Monday, July 29, 2013

Motivation.

I don't feel very fabulous today. In fact, I haven't been feeling fabulous the last week. I don't know if it's because I was sad that my brother left, or if it's because I feel as if I was getting sick. For whatever the reasons were, I haven't felt like myself in a week.

Whenever I feel the slow creep of depression cast over me like a cloud, I lose all motivation and interest in everything and everyone I love. I start to doubt all the positives in my life, and slowly turn them into negatives. The fatigue steep in my bones like tea, and I am unable to move for even the most basic needs. Using the bathroom is a task that requires a pep talk, and turning over in my bed makes my bones rattle and scream out. It's not an unusual thing, and I know I'm not the only person in the world to feel this way; but when it's happening to me, I feel like Tom Hanks in Castaway. Very isolated and alone. I know, truly and deeply, that I am not alone, and that I never have been nor do I need to every worry that I will be; but during times like this it's hard to remember that. It's hard to find the motivation to pull myself out of this.

The problem this time isn't unhealthy food. It's my unhealthy habits surrounding food. For the past week, I have either eaten too much or too little of a meal, and drank barely any water. My hydration level was low, and therefore effecting every facet of my daily life. Like I said, the basic tasks are the hardest to find motivation for. Whereas before, I would find reasons to get up and move from my desk, from my couch, from my bed; I found none. Wherever I plopped myself down was where I was until I needed to move.

This week I decided that no matter how unmotivated I feel and how much sadness I feel in my tendons and my sinews, I will do things each day to improve my life. Whether that be writing this blog, drinking more water or excerising, I will do it. Old habits are hard to kill, but I have to start somewhere.
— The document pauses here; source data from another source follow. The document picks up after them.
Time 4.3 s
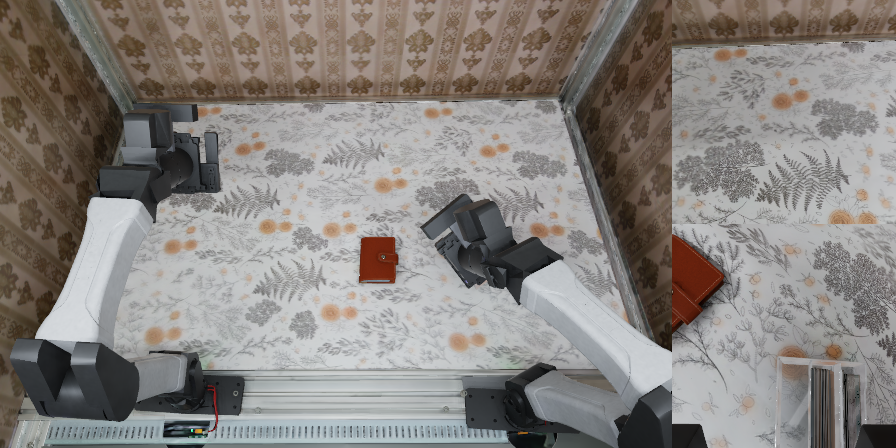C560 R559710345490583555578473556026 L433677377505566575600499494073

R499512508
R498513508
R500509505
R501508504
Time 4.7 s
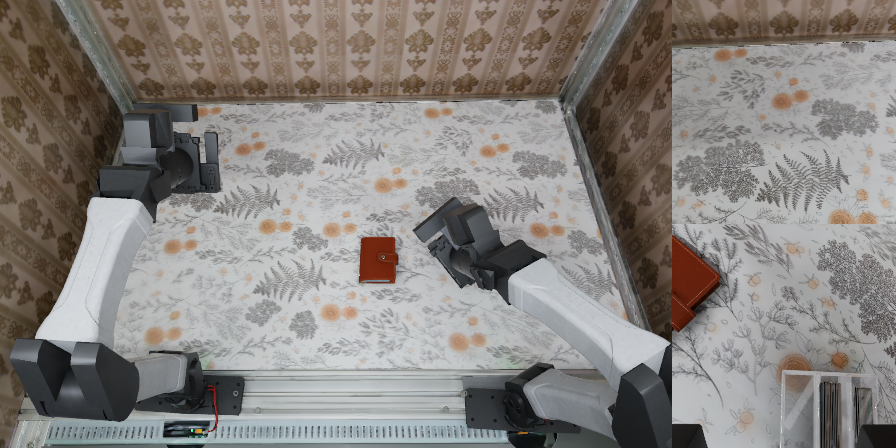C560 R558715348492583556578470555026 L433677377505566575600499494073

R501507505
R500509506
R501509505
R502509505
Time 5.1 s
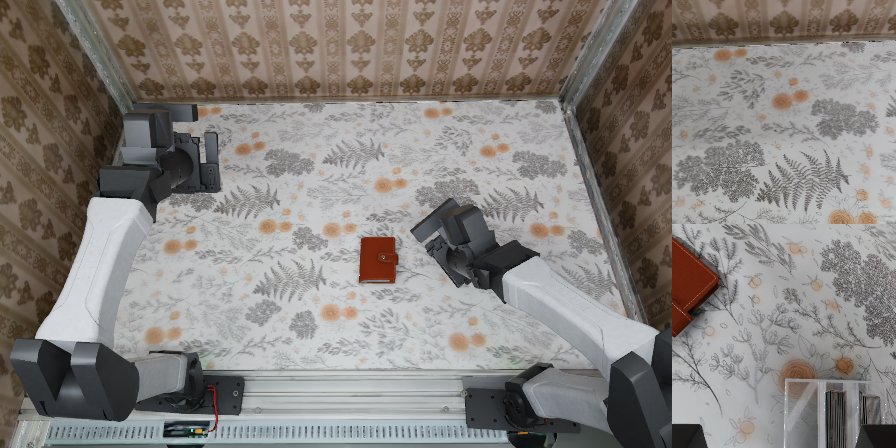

Today I have eaten all my meals and snacks and despite feeling hungry for more, I have not given in, and tried to barter with co-workers for more. I have drank 3 bottles of water, and I have plans to go walking tonight with Melissa and Pulito. I'm attempting to put mountains and miles between my depression and me, and the only way I can do that is if I fight instead of accepting this as fate. Depression is a lonely hell, but I'm not willing to stay there.